The moment your expression is used to initialize the parameter of simple_foo (or the parameter of your constructor) you are forced to materialize an object and lose your expression. From now on you don't have the original prvalue expression anymore, you have a created materialized object. And this object now needs to be moved into your final destination - my local x (or your data member x ).

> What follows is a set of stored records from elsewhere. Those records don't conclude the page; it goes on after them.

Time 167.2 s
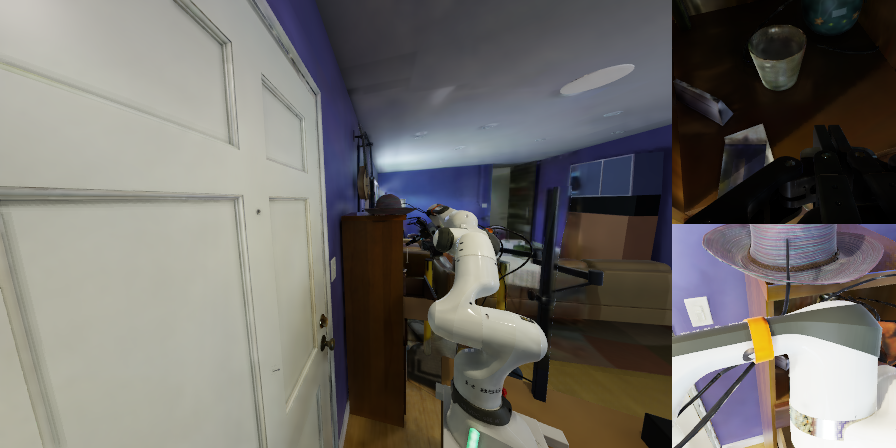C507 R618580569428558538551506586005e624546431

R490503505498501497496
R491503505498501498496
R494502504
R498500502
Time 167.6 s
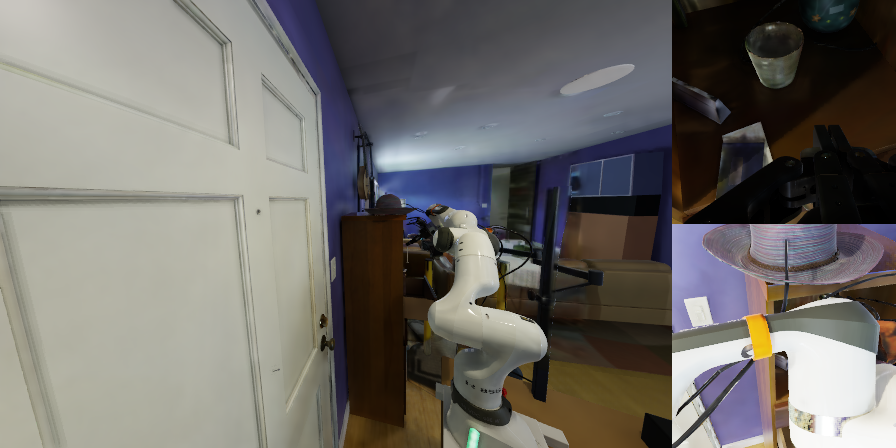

If we modify my example a bit we can see guaranteed copy elision at work:

auto simple_function(X a)
{
    X x = a;
    X x2 = std::move(a);
}


auto test()
{
    simple_function(X{});
}

Without elision things would go like this:

• X{} creates a temporary object as argument for simple_function . Lets call it Temp1
• Temp1 is now moved (because it is a prvalue) into the parameter a of simple_function
• a is copied (because a is an lvalue) into x
• a is moved (because std::move casts a to an xvalue) to x2

Now with C++17 guaranteed copy elision

• X{} no longer materializez an object on the spot. Instead the expression is held onto.
• the parameter a of simple_function can now by initialized from the X{} expression. No copy or move involved nor required.

The rest is now the same:

• a is copied into x1
• a is moved into x2

What you need to understand: once you have named something, that something must exist. The surprisingly simple reason for that is that once you have a name for something you can reference it multiple times. See my answer on this other question . You have named the parameter of wrapper::wrapper . I have named the parameter of simple_function . That is the moment you lose your prvalue expression to initialize that named object.

---

If you want to use the C++17 guaranteed copy elision and you don't like the in-place method you need to avoid naming things :) You can do that with a lambda. The idiom I see most often, including in the standard, is the in-place way. Since I haven't seen the lambda way in the wild, I don't know if I would recommend it. Here it is anyway:

template<class T> class wrapper {
public:

    template <class F>
    wrapper(F initializer)
        : x{initializer()}
    {}

private:
    T x;
};

auto test()
{
    wrapper<X> w = [] { return X{};};
}

In C++17 this grantees no copies and/or moves and that it works even if X has deleted copy constructors and move constructors. The object will be constructed at it's final destination, just like you want.

---

¹⁾ I am talking about the forwarding idiom, when used properly. std::forward is just a cast.

Answer 2

A reference (either lvalue reference or rvalue reference) must be bound to an object, so when the reference parameter x is initialized, a temporary object is required to be materialized anyway. In this sense, perfect forwarding is not that "perfect".

Technically, to elide this move, the compiler must know both the initializer argument and the definition of the constructor. This is impossible because they may lie in different translation units.